Key Establishment: This is the broader umbrella term that encompasses any protocol by which parties establish a shared secret key. It includes both key agreement and key transport as subcategories. Key establishment is the general goal, while key agreement and key transport are the two main approaches to achieving it.
Key Agreement: A protocol where two or more parties jointly contribute to the establishment of a shared secret key, with all parties having equal influence over the key’s value. Crucially, no single party can predetermine the key value. The most common example is Diffie-Hellman key exchange (also known as Non-Interactive Key Exchange or NIKE for short), where both parties contribute public values, and the resulting shared secret depends on contributions from both sides. Key agreement is typically achieved through asymmetric cryptography.

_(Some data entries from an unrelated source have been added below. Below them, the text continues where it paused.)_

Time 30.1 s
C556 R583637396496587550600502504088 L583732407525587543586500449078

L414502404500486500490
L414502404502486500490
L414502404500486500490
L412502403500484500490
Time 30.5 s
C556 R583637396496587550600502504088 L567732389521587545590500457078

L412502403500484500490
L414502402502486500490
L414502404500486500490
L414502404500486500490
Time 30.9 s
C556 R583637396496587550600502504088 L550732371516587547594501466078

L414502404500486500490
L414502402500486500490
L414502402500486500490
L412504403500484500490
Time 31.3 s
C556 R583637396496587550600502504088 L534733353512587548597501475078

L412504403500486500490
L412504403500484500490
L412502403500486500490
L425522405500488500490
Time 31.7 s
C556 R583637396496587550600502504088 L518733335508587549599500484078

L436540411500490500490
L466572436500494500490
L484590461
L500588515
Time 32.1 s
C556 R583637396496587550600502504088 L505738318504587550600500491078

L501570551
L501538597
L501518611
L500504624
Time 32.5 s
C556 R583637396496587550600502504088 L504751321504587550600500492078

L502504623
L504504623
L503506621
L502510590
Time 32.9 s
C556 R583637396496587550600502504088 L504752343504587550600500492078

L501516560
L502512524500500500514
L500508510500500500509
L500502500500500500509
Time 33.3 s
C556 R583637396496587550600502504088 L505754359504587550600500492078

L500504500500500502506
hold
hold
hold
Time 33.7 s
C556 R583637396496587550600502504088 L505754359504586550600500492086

Key Transport: A protocol where one party generates or already possesses a key and securely transmits it to the other party (or parties). Unlike key agreement, only one party determines the key value. A typical example is encrypting a symmetric session key with the recipient’s public key (as in RSA key transport). The key originator has complete control over the key value. Of notable interest, Key Encapsulation Mechanisms (such as ML-KEM) are Key Transport schemes, but in modern times, they are simply called KEMs and not referred to as Key Transport.
Agreement vs Transport: The key distinction is about who controls the key value: in key agreement, all parties contribute; in key transport, one party chooses and sends; and key establishment is simply the umbrella term for accomplishing either of these goals.